DESCRIPTION OF EMBODIMENTS

[0025] The following descriptions are exemplary implementation manners of embodiments of the present application. It should be noted that a person of ordinary skill in the art may make several improvements and polishing without departing from the principle of the embodiments of the present application, and the improvements and polishing shall fall within the protection scope of the embodiments of the present application.

[0026] In a current terminal application, some types of files, for example, a picture file, are not protected by an explicit system permission on some systems, but the files are obviously of a same type, in this case, it may be considered that the files are protected by a same special "picture reading" (permissions.READ_PICTURES) permission, and all APPs have this permission by default. Generally, most items (such as most contacts or most photos) of a type of personal data are not particularly sensitive (such as general contacts and general landscape photos), but some data items, for example, records of some special contacts such as a superior, a business partner, a politician, or another public person or friend in an address book, records of short message service messages and phone calls for communicating with the foregoing special sensitive contacts in short message service message records and call records, family photos, and the like, may be quite sensitive.

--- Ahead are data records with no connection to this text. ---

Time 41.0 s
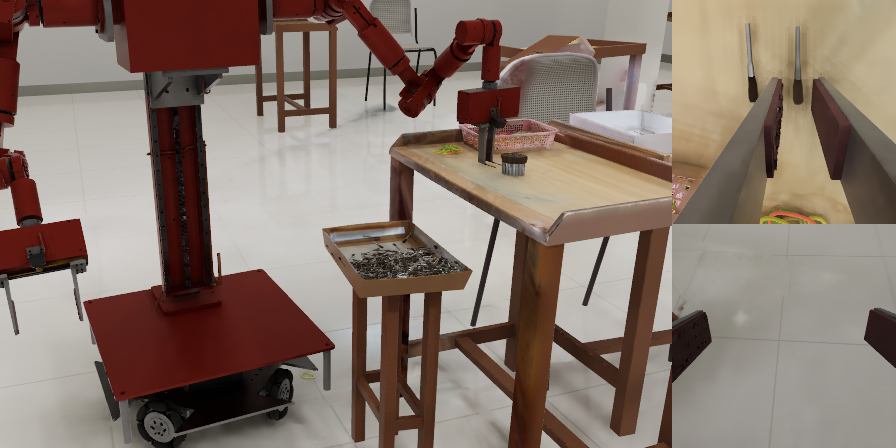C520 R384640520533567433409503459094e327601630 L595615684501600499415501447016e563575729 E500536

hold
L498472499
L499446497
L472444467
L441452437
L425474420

[0027] In most cases, an APP running on a terminal needs to read some information items (such as some contacts, some short message service messages, and some photos) of one type of or several types of personal data on the terminal in order to perform a normal service function. For example, WECHAT needs to read a mobile phone address book of a user to search for a friend for the user, and many social applications need to read some pictures in a user terminal in order to perform sharing. Currently, an APP on a terminal applies for various access permissions (for example, a permission to read an address book) during installation. If a user wants to use the APP, the user needs to agree to grant the access permissions applied for by the APP. Once a corresponding permission is obtained, the APP may read all items of one type of or several types of personal data without limitation. For example, once an Android.permission.READ_CONTACTS permission is granted to an APP, the APP can read all contacts in an address book and all call records at will, or once an android.permission.READ_SMS permission is granted to an APP, the APP can read all short message service message records at will, or if an APP obtains a com.android.browser.permission.READ_HISTORY_BOOKMARKS permission, the APP can access and read a browser history. However, an APP generally does not need to read all personal data items. For example, most end users generally do not add a superior or a business partner in address books of the end users as a WECHAT friend, many geographic position--based applications support an address book--based geographic position sharing function, but a user generally does not perform position sharing with parents, a superior, and the like in an address books, TAOBAO needs to read a short message service message from a specified platform to acquire a verification code, with no need to read another short message service message record.

[0028] Because an APP runs on a user terminal in a form of compiled code, a user generally has difficulty in learning internal program logic of the APP, such as how the APP processes personal data of the user and whether the APP sends some personal data to a network. According to current research and analysis, there is a common situation in which APPs excessively collect personal data of users. For example, in February 2014, METAINTELL tests the 500 most popular ANDROID APPs and discovers that a disclosure behavior of personal data of users exists in 92 percent (%) of the programs, in December 2013, HP issues a test report indicating that one user uses 26 APPs on average, where 97% of the programs on average have a privacy problem. These APPs may excessively collect contact records, short message service message records, call records, photos, and the like, especially some sensitive data items, on an intelligent terminal of a user, which constitutes a serious threat to personal privacy of the user.

[0029] For a current situation in which system permissions on an intelligent terminal are excessively rough and some particularly sensitive data items in personal information are difficult to protect, privacy rating is performed on different data items of a same type of data, covered and protected by each permission, on the terminal according to respective sensitivity of the different data items to a user such that each data item has a corresponding privacy sensitivity level to identify sensitivity of the data item. Privacy restriction ensures that only an APP of a high reliability level or degree can read a personal sensitive data item on the terminal, therefore, the user can accurately manage and control access and collection performed by a third-party APP on some user-sensitive data.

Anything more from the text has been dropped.